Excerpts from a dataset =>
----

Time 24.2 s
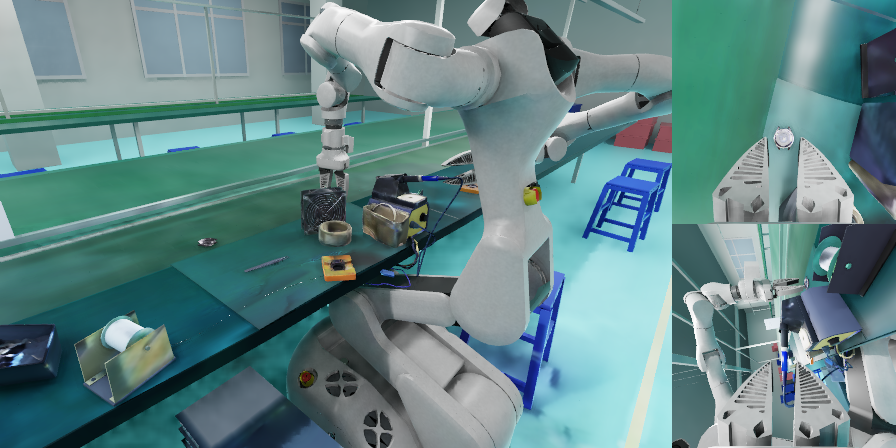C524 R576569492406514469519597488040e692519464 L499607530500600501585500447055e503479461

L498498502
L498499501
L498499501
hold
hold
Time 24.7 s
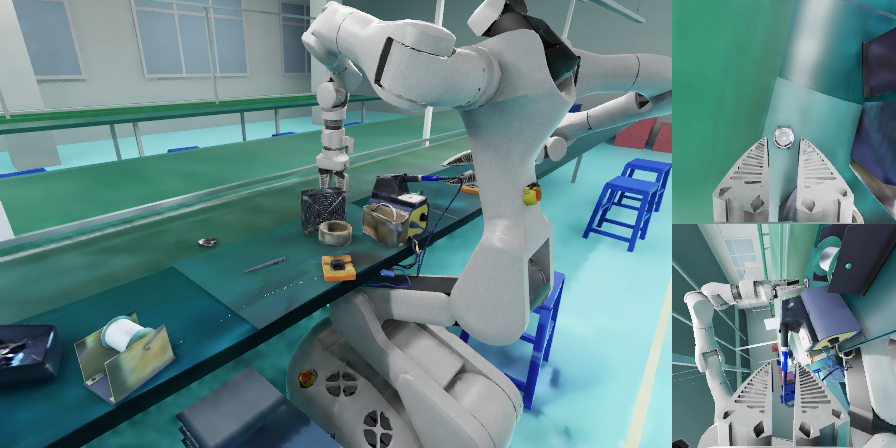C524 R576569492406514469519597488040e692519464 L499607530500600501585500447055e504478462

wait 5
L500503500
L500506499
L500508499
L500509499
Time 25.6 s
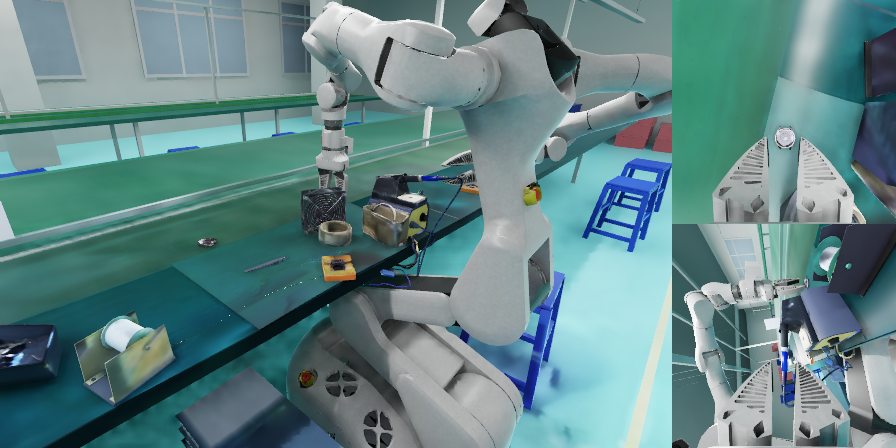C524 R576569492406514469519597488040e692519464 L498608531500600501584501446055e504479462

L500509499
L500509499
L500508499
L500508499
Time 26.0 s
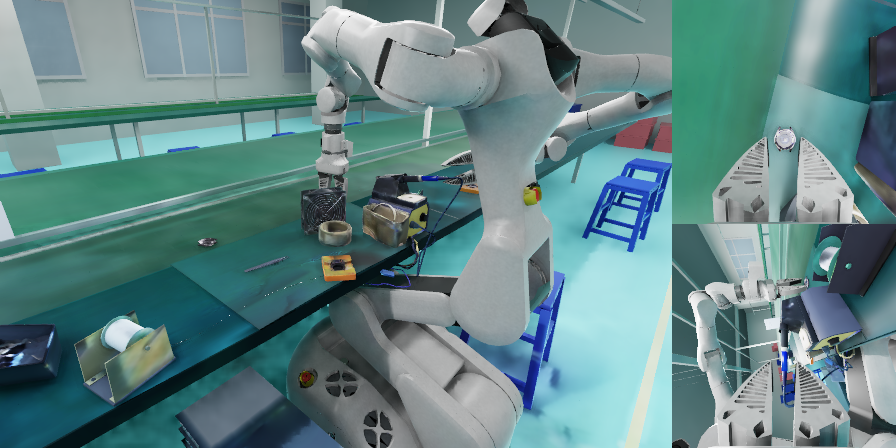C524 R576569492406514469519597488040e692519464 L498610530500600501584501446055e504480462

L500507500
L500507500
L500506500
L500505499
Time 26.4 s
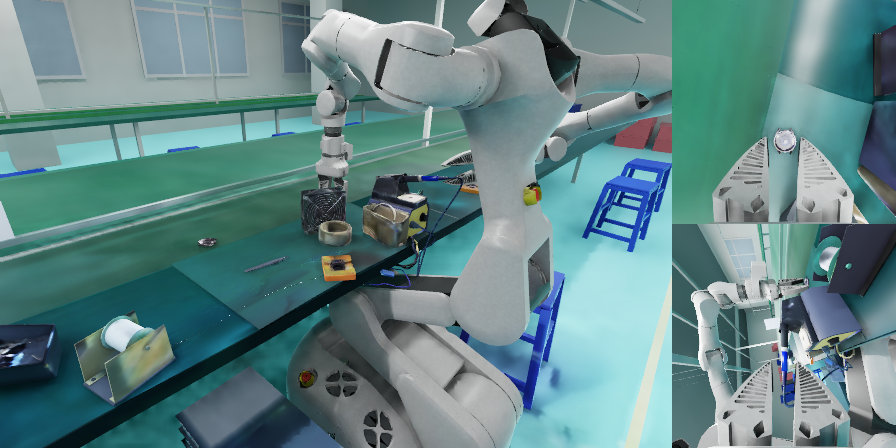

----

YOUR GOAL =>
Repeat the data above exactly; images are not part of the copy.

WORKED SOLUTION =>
Time 24.2 s
C524 R576569492406514469519597488040e692519464 L499607530500600501585500447055e503479461

L498498502
L498499501
L498499501
hold
hold
Time 24.7 s
C524 R576569492406514469519597488040e692519464 L499607530500600501585500447055e504478462

wait 5
L500503500
L500506499
L500508499
L500509499
Time 25.6 s
C524 R576569492406514469519597488040e692519464 L498608531500600501584501446055e504479462

L500509499
L500509499
L500508499
L500508499
Time 26.0 s
C524 R576569492406514469519597488040e692519464 L498610530500600501584501446055e504480462

L500507500
L500507500
L500506500
L500505499
Time 26.4 s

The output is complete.